Хитрово-Квашнин вытянул руку в сторону сельца, на блестевшую вдали в лучах яркого солнца красную кровлю.
– Флигель Елизаветы Артемьевны Чирковой, свояченицы помещика Чернова.
– Да?.. Все еще в девицах?
– Пережив утрату жениха, так и не вступила в новые отношения. Видно, это была настоящая любовь.
– Помню, мичман Головнин к ней сватался. Погиб в море, бедняга… Ей сейчас, поди, уже за сорок.

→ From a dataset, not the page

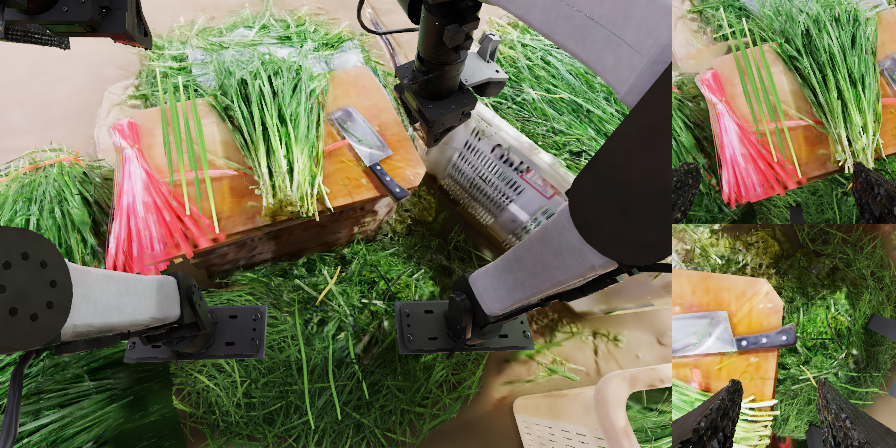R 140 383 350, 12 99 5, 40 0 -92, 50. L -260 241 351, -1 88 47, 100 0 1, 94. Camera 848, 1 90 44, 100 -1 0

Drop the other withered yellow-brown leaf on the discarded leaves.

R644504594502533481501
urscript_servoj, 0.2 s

– Точно сказать не могу, где-то так.
Хитрово-Квашнин кивнул и с прищуром взглянул на широкоплечего поручика.
– Филипп Елизарыч, раньше или позже, но без этого не обойтись… У вас были какие-нибудь недоразумения с Сирро?
– Правильно сделали, что спросили, расследование есть расследование, – сказал Аблов, чуть улыбнувшись. – Недоразумений с французом не возникало, и знаете почему?.. Потому, что у меня с ним не было никаких отношений. Что он мне?.. Театров я не завожу, к познаниям языков равнодушен, ни к чему мне и его уроки танцев.
– Что ж, логично… Однако задам еще один вопрос. Где вы были вчера около восьми утра?
– С лакеем Васькой на берегу Самовца. Люблю, знаете, поутру рыбу удить.
Штабс-ротмистр заметил, как к прогалине, держа во рту сигару, приближается худощавый человек средних лет в двубортном сюртуке со стояче-отложным воротником, жилете, панталонах и полуботинках. На его голове элегантно сидела охотничья шляпа с двумя перьями дятла. Он помахивал на ходу тростью, впереди него, наспех обнюхивая землю, сновал каштаново-белый спаниэль.
– Кто это, по-вашему? Никак не разберу… Карицкий?.. Чернов? Или кто-то из Болотовых?
– Легок на помине!.. Вельяминов собственной персоной!
Хитрово-Квашнин с любопытством взглянул на Аблова.
– Вижу, он вам явно не нравится.
– Юлить не стану, не нравится. Не по нутру мне, простому русскому помещику, эта его любовь к англичанам. Курит сигары, вставляет в разговор английские словечки, едва ли не каждое утро овсянка на столе. Тьфу!.. Да и земельный конфликт у нас с ним не улажен.
В голове у Хитрово-Квашнина всплыла остроумная эпиграмма Сирро на Вельяминова: «Звать его Роман, отчество – Иваныч, а по мне, так Англоман Великобританыч».